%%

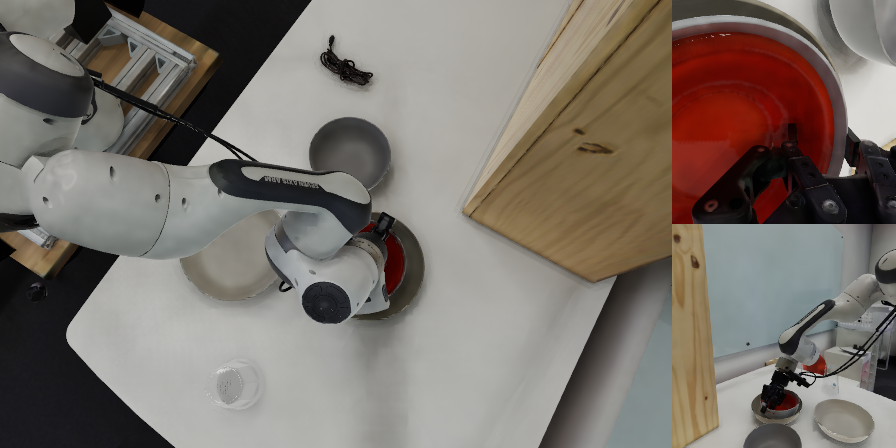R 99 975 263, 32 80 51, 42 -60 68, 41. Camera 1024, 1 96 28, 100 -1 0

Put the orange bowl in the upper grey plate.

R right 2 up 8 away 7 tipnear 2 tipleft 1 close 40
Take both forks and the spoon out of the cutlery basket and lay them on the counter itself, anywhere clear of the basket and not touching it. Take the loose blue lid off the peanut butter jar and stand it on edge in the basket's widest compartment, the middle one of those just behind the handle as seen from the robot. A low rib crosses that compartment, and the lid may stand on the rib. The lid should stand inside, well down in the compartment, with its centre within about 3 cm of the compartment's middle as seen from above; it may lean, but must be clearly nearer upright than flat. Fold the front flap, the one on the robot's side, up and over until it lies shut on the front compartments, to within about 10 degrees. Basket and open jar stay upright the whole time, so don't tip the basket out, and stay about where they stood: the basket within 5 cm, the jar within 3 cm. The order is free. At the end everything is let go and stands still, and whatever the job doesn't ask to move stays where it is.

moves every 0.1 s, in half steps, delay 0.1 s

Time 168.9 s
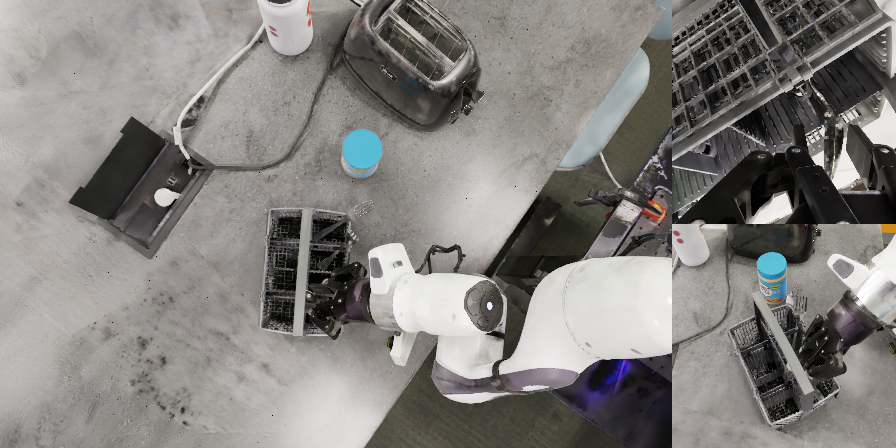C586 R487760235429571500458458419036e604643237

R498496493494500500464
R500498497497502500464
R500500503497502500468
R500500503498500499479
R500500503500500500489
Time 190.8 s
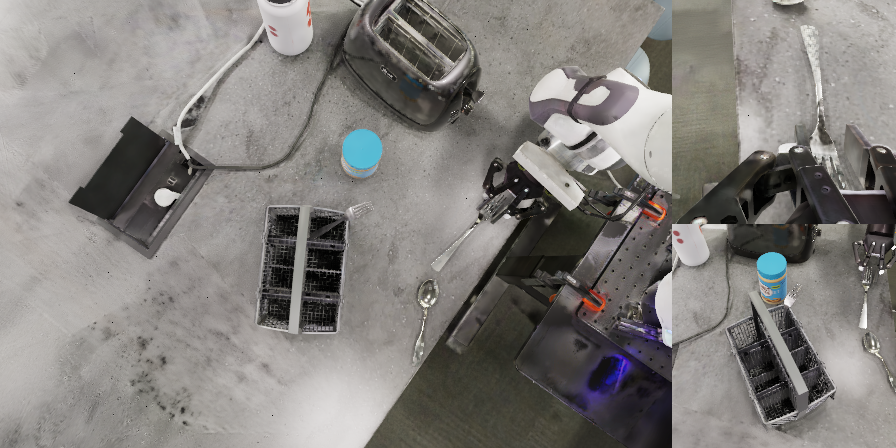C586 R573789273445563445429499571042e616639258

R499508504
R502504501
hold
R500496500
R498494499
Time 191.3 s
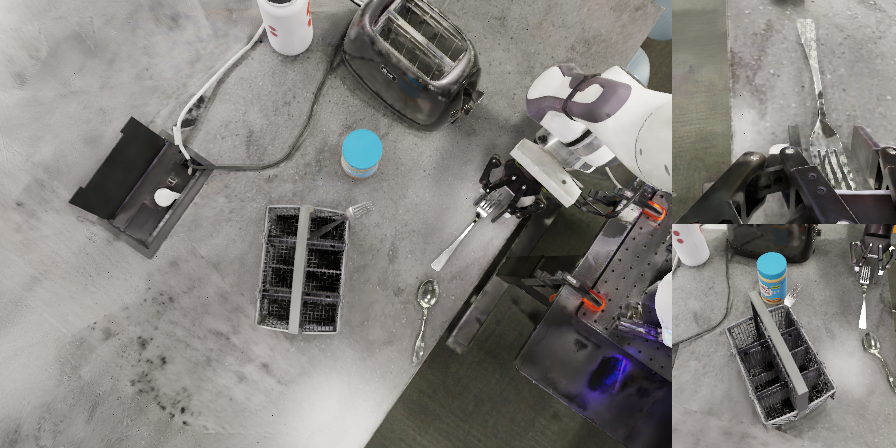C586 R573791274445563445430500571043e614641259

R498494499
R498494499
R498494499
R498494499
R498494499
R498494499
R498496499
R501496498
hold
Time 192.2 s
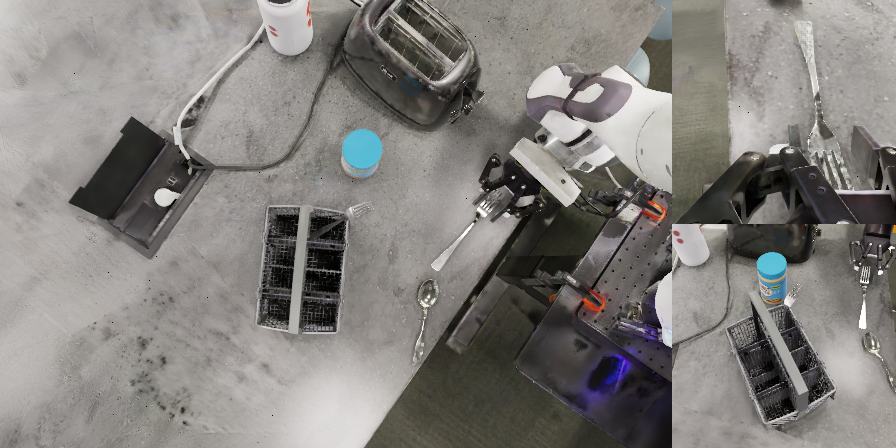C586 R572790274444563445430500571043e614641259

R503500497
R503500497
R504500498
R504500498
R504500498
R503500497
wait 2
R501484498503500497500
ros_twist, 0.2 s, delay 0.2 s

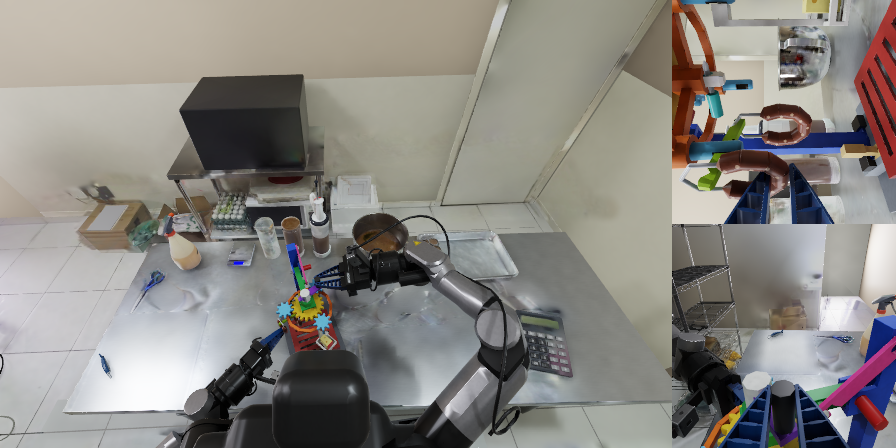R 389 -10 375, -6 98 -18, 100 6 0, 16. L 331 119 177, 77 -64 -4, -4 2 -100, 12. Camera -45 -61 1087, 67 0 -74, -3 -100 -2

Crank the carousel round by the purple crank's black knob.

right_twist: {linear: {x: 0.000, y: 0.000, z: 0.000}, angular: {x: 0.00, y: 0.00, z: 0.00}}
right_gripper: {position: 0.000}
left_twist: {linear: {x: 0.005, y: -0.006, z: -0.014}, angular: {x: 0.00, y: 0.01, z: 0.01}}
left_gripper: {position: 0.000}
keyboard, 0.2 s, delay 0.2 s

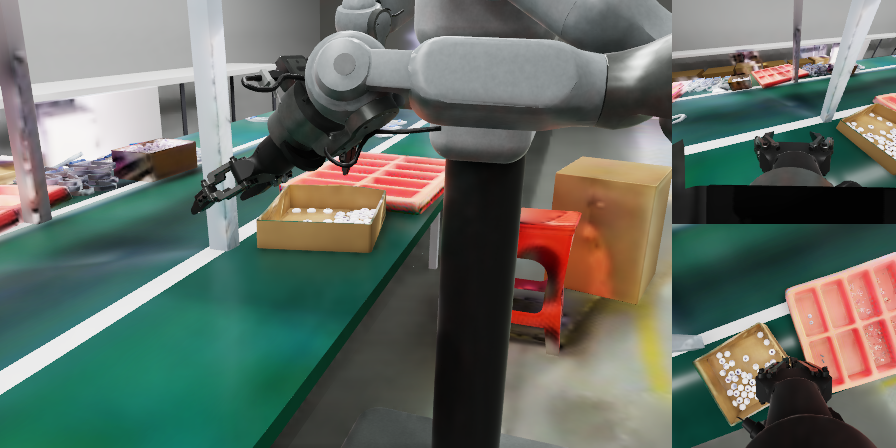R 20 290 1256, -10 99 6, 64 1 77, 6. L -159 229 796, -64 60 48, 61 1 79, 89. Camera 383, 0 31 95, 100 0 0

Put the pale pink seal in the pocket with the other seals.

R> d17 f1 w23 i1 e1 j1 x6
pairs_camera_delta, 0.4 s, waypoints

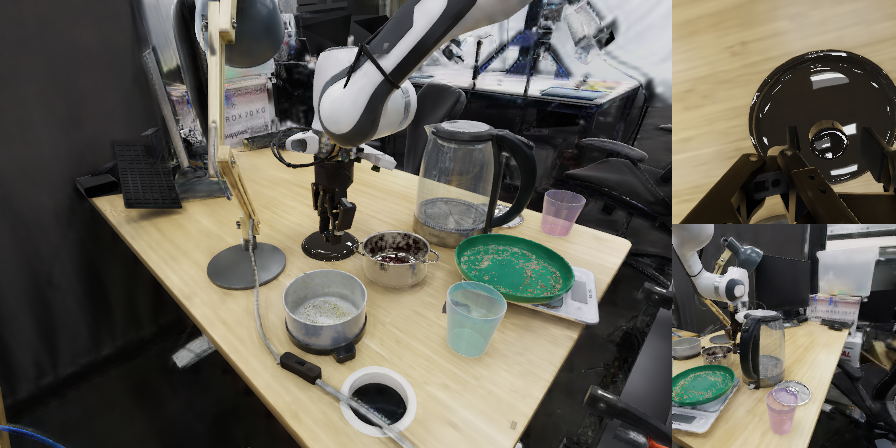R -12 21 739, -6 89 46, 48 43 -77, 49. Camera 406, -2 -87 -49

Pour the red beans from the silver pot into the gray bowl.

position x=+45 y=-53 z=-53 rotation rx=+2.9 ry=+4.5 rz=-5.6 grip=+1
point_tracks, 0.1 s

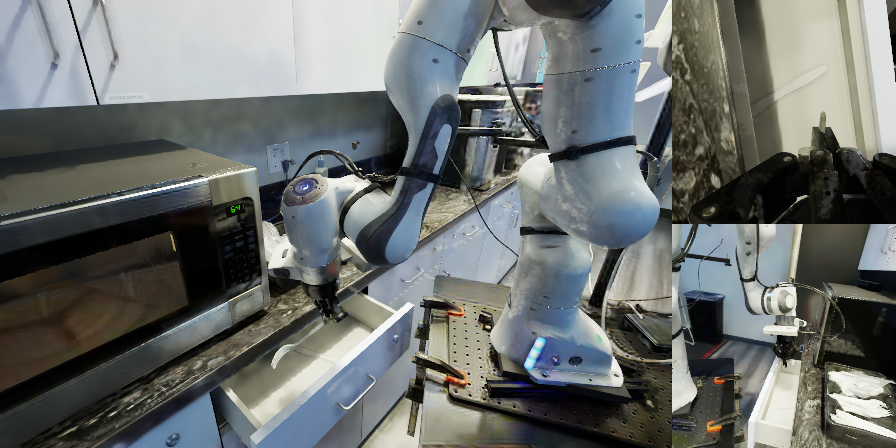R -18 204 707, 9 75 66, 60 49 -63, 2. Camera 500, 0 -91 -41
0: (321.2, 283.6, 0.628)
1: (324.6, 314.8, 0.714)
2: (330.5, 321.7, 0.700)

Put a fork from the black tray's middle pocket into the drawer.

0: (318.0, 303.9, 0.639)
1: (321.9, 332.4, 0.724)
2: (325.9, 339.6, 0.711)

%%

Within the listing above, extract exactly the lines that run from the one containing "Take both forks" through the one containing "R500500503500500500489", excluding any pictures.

Take both forks and the spoon out of the cutlery basket and lay them on the counter itself, anywhere clear of the basket and not touching it. Take the loose blue lid off the peanut butter jar and stand it on edge in the basket's widest compartment, the middle one of those just behind the handle as seen from the robot. A low rib crosses that compartment, and the lid may stand on the rib. The lid should stand inside, well down in the compartment, with its centre within about 3 cm of the compartment's middle as seen from above; it may lean, but must be clearly nearer upright than flat. Fold the front flap, the one on the robot's side, up and over until it lies shut on the front compartments, to within about 10 degrees. Basket and open jar stay upright the whole time, so don't tip the basket out, and stay about where they stood: the basket within 5 cm, the jar within 3 cm. The order is free. At the end everything is let go and stands still, and whatever the job doesn't ask to move stays where it is.

moves every 0.1 s, in half steps, delay 0.1 s

Time 168.9 s
C586 R487760235429571500458458419036e604643237

R498496493494500500464
R500498497497502500464
R500500503497502500468
R500500503498500499479
R500500503500500500489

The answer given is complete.